L’industrie en un coup d’œil

Les navires de transport ont une durée de vie de 20 à 25 ans et leur valeur en fin de vie est déterminée par la quantité d’acier qui les compose. Ainsi, la démolition navale consiste à démonter un navire pour récupérer l’acier restant une fois qu’il n’est plus apte à l’usage. Les compagnies maritimes peuvent payer pour que leurs navires soient recyclés en toute sécurité dans des sites agréés par l’UE. Plus communément, un armateur je vendrai un navire à un « acheteur au comptant » qui envoie le navire au démantèlement au mépris de la sécurité des personnes ou de l’environnement. L’« acheteur au comptant » prendra en compte avant tout le prix de l’acier lors de la reprise d’un navire. L’industrie du recyclage des navires est donc étroitement liée aux fluctuations du prix de l’acier. Dans un effort populaire visant à contourner un contrôle plus strict, les acheteurs au comptant auront souvent recours à des sociétés écrans pour immatriculer leurs navires sous le pavillon d’un État ayant des contraintes réglementaires minimes. Cette pratique est connue sous le nom de « pavillons de complaisance ».

Manipulation des déchets dangereux

L’industrie est en proie à de graves abus au travail et à la pollution de l’environnement. L’OIT a désigné le démantèlement de navires comme l’un des métiers les plus dangereux au monde. C’est le long des côtes du Bangladesh, précisément à Chattogram, que transitent la plupart des navires en fin de vie, suivis par les sites de recyclage d’Alang, en Inde, et de Gadani, au Pakistan. Les navires sont démantelés manuellement le long des plages de marée, c’est pourquoi la démolition des navires est souvent appelée « échouage ». Les ouvriers, ainsi que les enfants, qui représentent environ 13 pour cent de la main-d’œuvre, démontent à la main les navires contenant des vapeurs toxiques, de l’amiante et des déchets toxiques (ONG Shipbreaking Platform).
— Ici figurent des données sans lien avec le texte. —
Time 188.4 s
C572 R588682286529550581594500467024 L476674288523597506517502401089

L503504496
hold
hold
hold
Dans la plupart des cas, les navires ne sont pas sur des plates-formes et les travailleurs ne sont donc pas protégés contre les chutes de hauteur. Les travailleurs reçoivent une formation inadéquate et un équipement de protection individuelle (EPI) insuffisant, ce qui rend le travail à chaud particulièrement précaire. Des blessures mortelles ont été causées par des incendies et des explosions survenus au cours du processus. Sans infrastructure adéquate pour la gestion des déchets, l’industrie nuit à l’environnement, ce qui, à son tour, nuit aux communautés voisines.
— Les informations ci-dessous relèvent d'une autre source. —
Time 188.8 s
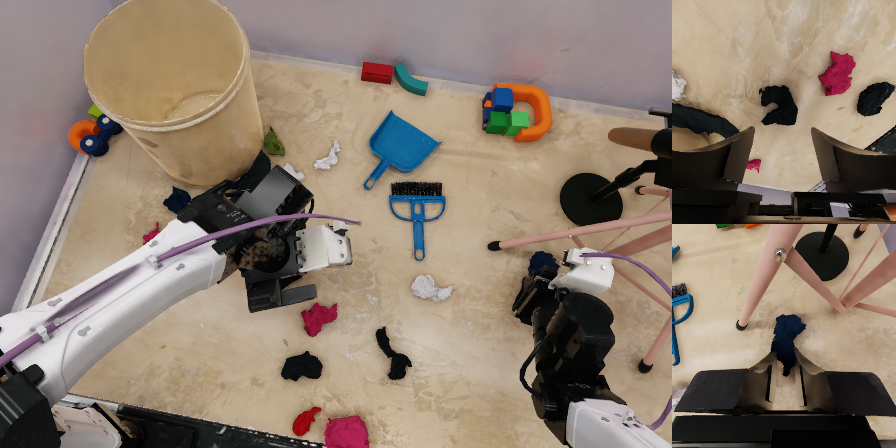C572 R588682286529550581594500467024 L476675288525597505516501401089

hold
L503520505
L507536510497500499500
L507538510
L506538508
Les conditions de travail non structurées entraînent l’absence de statistiques documentant les blessures graves ou mortelles, un problème auquel la Convention de Hong Kong vise à remédier. La nature informelle de la démolition des navires rend également les travailleurs vulnérables en cas d’accidents ou de blessures, car les propriétaires de chantiers navals se soustraient facilement à leur responsabilité d’entreprise. De plus, sans contrats adéquats, les travailleurs ne parviennent pas à s’organiser, ou échouent systématiquement. En septembre dernier, Human Rights Watch et l’ONG Ship Breaking Platform ont publié un rapport intitulé « Trading Lives for Profit » dans lequel ils ont suivi la vie des démolisseurs de navires et ont décrit les différentes manières dont les travailleurs étaient mis en danger avec peu ou pas de recours.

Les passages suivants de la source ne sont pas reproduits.